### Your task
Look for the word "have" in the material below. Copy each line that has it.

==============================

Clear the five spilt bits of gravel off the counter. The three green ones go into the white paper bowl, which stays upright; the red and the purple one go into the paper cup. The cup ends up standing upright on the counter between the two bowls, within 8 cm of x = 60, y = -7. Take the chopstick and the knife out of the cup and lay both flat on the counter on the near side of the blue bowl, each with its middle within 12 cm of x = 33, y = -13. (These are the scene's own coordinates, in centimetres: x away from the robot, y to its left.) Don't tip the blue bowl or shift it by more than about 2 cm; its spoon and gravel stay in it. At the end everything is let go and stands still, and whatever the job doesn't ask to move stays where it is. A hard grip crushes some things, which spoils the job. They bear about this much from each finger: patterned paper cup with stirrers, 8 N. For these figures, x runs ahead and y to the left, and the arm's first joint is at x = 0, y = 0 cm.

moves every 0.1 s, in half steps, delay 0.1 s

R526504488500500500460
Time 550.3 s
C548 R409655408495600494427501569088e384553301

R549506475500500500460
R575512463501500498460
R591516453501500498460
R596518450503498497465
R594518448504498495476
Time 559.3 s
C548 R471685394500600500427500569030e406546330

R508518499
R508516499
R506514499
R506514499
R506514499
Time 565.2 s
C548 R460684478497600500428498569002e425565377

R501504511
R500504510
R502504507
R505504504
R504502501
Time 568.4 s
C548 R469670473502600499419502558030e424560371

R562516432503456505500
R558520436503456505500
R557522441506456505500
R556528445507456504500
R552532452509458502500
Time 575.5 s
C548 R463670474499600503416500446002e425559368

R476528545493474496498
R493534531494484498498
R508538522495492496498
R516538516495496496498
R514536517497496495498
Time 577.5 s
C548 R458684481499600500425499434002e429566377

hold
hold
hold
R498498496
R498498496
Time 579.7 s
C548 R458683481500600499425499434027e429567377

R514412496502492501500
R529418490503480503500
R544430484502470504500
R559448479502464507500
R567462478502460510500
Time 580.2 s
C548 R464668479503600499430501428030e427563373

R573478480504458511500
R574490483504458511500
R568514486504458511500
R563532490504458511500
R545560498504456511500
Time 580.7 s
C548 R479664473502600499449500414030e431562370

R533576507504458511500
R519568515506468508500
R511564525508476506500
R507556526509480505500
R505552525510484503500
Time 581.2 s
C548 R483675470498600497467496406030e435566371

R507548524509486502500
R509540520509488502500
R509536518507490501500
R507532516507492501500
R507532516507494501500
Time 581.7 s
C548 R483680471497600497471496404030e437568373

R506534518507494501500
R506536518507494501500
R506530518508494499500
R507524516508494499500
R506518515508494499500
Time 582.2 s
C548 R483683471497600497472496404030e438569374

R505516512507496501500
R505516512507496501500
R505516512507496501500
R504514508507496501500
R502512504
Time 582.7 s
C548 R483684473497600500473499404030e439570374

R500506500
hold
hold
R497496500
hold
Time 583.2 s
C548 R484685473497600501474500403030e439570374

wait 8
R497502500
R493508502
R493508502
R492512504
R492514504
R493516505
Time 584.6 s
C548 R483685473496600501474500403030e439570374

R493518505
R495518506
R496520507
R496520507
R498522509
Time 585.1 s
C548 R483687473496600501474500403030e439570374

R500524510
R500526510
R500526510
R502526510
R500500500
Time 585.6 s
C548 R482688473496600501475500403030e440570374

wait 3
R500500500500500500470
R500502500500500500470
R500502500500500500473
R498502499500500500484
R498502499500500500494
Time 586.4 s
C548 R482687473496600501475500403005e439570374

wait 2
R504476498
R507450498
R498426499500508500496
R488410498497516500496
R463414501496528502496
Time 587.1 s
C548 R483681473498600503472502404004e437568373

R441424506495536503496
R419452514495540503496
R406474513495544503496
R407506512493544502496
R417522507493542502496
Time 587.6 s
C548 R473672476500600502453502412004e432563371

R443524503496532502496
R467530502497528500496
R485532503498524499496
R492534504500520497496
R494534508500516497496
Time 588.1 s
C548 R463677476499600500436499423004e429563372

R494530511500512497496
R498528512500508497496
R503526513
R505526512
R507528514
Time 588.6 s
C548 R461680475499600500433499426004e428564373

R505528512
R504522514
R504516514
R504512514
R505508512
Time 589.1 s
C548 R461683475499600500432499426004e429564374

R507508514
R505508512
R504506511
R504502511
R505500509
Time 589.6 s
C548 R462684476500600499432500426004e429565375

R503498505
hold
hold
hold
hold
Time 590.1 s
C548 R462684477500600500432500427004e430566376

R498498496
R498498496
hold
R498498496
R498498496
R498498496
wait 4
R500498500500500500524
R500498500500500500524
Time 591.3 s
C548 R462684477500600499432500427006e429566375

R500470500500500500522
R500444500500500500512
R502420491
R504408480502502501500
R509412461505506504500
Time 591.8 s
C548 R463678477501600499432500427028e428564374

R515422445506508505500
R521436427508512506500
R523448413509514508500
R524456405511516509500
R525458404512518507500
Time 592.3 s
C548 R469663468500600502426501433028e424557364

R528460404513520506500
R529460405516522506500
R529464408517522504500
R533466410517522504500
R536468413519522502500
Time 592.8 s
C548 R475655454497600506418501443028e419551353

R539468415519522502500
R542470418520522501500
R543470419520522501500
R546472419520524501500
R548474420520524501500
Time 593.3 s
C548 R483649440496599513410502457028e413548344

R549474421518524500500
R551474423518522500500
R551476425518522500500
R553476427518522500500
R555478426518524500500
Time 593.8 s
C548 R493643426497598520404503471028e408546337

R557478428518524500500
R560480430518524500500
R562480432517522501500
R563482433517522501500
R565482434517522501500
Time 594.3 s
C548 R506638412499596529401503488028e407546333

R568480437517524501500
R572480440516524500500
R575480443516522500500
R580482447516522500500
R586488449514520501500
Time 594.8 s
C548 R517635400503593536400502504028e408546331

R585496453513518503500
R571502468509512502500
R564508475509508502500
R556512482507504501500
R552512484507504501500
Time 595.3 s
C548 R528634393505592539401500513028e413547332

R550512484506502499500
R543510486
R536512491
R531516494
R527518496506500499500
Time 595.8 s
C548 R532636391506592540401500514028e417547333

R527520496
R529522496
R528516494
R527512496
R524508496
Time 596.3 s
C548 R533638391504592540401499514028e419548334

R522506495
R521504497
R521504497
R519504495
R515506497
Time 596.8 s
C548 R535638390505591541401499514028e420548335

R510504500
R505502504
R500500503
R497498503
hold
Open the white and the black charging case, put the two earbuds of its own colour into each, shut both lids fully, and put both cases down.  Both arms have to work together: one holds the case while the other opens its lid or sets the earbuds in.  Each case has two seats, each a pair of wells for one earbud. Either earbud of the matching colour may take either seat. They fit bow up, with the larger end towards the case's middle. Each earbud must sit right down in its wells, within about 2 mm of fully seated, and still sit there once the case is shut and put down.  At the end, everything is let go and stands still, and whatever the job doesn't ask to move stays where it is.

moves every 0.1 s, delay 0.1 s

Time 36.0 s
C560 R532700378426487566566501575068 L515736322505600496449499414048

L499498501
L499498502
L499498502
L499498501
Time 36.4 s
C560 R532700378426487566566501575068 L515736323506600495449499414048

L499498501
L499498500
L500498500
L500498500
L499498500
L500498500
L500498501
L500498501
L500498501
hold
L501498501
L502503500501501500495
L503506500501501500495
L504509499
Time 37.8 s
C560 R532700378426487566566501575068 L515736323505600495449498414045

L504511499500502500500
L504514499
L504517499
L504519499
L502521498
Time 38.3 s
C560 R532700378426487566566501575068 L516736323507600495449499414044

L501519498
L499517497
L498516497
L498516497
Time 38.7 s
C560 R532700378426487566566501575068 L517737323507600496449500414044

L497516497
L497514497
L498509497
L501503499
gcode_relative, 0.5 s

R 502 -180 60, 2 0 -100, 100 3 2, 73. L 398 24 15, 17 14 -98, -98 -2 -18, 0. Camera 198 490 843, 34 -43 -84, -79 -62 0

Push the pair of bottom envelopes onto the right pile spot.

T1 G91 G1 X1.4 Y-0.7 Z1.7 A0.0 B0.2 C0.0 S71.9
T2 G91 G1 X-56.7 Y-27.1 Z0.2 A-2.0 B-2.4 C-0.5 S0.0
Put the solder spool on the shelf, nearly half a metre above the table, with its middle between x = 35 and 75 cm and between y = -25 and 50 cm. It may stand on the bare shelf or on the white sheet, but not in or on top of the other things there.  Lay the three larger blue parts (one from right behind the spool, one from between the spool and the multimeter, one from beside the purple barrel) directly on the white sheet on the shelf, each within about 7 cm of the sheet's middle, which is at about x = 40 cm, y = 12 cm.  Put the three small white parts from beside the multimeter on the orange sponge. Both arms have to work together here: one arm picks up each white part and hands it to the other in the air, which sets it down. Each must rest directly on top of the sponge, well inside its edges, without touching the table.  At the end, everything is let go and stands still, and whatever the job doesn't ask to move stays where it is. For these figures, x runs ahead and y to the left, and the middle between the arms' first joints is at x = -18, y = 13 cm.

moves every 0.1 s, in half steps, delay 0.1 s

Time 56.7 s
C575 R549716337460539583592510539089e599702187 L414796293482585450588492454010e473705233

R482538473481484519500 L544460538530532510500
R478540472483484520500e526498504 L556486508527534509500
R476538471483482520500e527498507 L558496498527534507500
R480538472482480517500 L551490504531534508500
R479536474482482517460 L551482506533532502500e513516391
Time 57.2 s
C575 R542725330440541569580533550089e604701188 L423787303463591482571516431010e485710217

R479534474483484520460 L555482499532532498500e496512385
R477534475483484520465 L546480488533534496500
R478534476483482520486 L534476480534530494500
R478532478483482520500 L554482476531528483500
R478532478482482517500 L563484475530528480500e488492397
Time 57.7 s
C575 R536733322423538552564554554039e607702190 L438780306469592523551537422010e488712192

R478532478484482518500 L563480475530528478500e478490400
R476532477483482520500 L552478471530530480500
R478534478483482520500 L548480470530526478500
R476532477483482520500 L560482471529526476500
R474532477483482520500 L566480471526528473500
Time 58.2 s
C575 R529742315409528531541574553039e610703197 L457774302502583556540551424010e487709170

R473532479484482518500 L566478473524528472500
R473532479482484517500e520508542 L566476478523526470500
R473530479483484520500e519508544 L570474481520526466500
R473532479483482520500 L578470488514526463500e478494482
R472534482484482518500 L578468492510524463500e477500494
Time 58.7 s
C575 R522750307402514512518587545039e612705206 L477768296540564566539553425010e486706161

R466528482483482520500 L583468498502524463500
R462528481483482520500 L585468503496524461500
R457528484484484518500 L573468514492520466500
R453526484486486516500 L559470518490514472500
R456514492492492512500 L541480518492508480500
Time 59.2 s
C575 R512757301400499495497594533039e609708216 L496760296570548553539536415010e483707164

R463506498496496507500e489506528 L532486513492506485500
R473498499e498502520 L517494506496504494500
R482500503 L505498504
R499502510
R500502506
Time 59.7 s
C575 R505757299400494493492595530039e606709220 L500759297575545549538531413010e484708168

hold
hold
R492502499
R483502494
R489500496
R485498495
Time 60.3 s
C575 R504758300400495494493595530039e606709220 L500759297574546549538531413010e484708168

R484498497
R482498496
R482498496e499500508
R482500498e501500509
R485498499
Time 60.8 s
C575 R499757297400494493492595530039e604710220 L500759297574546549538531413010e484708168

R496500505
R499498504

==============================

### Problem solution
Open the white and the black charging case, put the two earbuds of its own colour into each, shut both lids fully, and put both cases down.  Both arms have to work together: one holds the case while the other opens its lid or sets the earbuds in.  Each case has two seats, each a pair of wells for one earbud. Either earbud of the matching colour may take either seat. They fit bow up, with the larger end towards the case's middle. Each earbud must sit right down in its wells, within about 2 mm of fully seated, and still sit there once the case is shut and put down.  At the end, everything is let go and stands still, and whatever the job doesn't ask to move stays where it is.
Put the solder spool on the shelf, nearly half a metre above the table, with its middle between x = 35 and 75 cm and between y = -25 and 50 cm. It may stand on the bare shelf or on the white sheet, but not in or on top of the other things there.  Lay the three larger blue parts (one from right behind the spool, one from between the spool and the multimeter, one from beside the purple barrel) directly on the white sheet on the shelf, each within about 7 cm of the sheet's middle, which is at about x = 40 cm, y = 12 cm.  Put the three small white parts from beside the multimeter on the orange sponge. Both arms have to work together here: one arm picks up each white part and hands it to the other in the air, which sets it down. Each must rest directly on top of the sponge, well inside its edges, without touching the table.  At the end, everything is let go and stands still, and whatever the job doesn't ask to move stays where it is. For these figures, x runs ahead and y to the left, and the middle between the arms' first joints is at x = -18, y = 13 cm.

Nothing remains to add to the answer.